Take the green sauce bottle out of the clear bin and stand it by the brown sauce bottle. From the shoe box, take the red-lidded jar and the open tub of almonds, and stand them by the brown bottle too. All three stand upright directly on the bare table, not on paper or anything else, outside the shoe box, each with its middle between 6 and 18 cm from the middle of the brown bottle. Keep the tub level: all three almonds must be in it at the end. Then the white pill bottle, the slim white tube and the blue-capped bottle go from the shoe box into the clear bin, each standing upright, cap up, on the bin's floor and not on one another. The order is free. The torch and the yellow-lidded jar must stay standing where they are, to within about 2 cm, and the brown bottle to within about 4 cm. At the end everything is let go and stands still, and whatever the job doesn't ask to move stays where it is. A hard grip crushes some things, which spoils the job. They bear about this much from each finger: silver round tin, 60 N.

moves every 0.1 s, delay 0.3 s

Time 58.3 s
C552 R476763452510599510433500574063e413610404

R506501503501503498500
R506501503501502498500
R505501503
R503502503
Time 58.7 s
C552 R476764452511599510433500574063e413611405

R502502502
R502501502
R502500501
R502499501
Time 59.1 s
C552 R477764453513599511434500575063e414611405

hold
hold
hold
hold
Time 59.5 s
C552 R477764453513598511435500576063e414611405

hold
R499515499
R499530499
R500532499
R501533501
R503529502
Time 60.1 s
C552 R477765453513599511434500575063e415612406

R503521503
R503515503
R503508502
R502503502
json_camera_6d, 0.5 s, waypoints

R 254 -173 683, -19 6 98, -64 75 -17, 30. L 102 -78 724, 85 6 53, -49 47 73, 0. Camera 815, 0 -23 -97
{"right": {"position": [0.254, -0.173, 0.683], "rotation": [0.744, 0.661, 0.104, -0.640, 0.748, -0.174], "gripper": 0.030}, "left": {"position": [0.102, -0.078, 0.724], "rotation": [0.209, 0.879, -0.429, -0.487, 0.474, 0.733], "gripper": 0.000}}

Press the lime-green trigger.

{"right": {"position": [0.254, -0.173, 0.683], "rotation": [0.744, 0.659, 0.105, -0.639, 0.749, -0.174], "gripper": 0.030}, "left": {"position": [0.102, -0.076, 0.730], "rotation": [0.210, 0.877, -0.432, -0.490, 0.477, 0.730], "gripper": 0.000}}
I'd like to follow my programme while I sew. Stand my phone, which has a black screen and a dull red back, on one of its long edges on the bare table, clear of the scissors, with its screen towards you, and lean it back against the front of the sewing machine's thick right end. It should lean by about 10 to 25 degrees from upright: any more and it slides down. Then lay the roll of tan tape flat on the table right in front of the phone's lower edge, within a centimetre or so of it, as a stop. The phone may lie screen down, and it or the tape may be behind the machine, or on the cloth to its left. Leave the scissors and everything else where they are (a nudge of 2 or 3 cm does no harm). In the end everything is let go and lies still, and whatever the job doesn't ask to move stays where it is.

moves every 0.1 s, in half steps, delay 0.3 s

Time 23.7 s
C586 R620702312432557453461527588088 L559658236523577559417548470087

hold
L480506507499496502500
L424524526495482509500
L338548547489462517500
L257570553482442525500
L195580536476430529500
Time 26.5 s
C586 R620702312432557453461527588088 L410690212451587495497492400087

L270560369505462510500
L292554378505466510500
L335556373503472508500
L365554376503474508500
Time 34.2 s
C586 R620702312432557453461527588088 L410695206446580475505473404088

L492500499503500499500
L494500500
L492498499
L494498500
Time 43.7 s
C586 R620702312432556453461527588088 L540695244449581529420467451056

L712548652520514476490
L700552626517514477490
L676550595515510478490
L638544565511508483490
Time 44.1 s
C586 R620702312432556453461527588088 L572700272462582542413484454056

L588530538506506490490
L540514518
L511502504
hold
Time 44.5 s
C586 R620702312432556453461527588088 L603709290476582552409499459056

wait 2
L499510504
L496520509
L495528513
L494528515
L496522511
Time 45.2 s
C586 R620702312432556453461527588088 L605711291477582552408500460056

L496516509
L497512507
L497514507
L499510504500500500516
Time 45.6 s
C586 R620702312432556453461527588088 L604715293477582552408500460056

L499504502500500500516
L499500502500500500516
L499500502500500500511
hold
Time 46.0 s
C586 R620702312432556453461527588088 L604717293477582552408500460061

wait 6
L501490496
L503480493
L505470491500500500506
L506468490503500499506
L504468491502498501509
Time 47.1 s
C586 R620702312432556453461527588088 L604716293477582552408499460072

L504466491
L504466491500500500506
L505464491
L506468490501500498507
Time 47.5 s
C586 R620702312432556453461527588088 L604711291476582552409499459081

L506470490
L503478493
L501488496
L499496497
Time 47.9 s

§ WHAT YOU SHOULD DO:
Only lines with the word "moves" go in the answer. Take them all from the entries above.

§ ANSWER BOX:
moves every 0.1 s, delay 0.3 s
moves every 0.1 s, in half steps, delay 0.3 s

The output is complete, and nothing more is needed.